А у нее – ничего. Даже нормальной бабьей радости посплетничать о мужчинах, о других девицах и тетках, о поселковых происшествиях у нее нет – нет для нее в поселке собеседниц, равных по рангу ихних мужей. Она подруга Самого Главного. Я, знаете ли, видал такое, только что не в беженских, а в северных промысловых поселках, да, бывает, что и на Большой Земле. Вот у нас тоже был директор института, так его жена… но тут большой ресурс составляет участие в управлении мужниным учреждением. Лясы с подружкой вполне заменяются конфиденциальным разговором с ученым секретарем о возможных интригах против руководства и путях их обезвреживания. То-то мой отец, когда они с мамой поженились, сразу ее честно предупредил, что хоть он и директор, но она никогда директрисой не будет. Она, правда, и не претендовала, в отличие от многих других начальнических жен.

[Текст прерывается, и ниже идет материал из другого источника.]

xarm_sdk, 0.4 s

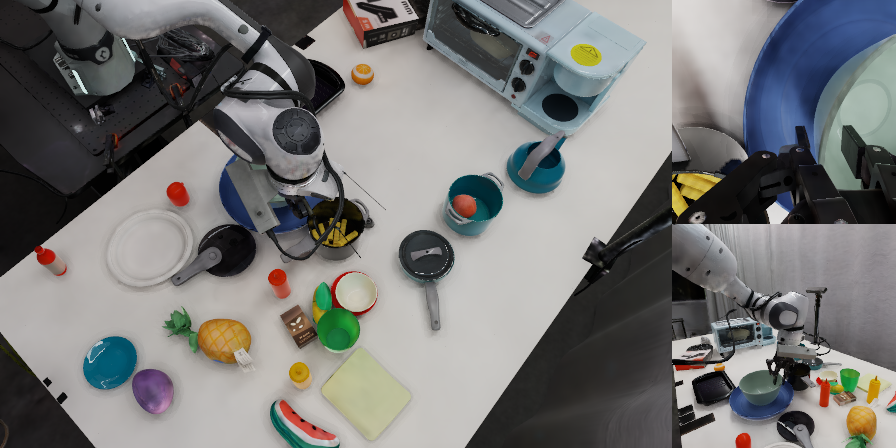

По всем сообщениям видно, что Ольга Федоровна как раз не возражала бы поруководить, но консервативный сын Черных гор ее к этому не допускал. И она постепенно стала сходить с ума. Видимо, еще и от природы она была несколько склонна к истерикам, во всяком случае, по сообщению самого же Бакича уже после рокового выстрела, она "страдала галлюцинациями и несколько раз уже предпринимала неудачные попытки самоубийства".
А тут, 9 июля (по ст. стилю), т. е за два дня до ее дня ангела на Святую Равноапостольную Ольгу, генерал вернулся вечером из Чугучака, куда он ездил по делам и за покупками к именинам. Ольга Федоровна была уже в полуистерике из-за того, что ее целый день никто не слушался, не выполняли ее просьбы и указания. Муж попробовал ее усмирить, объяснить ей, что она и не должна отдавать указания офицерам – сами знаете, как наш брат бывает нечуток. Еще какие-то разговоры, потом подошел вестовой начальника штаба с просьбой о толике молока к чаю (корова у них была и тут, и даже во время отступления по казахским степям).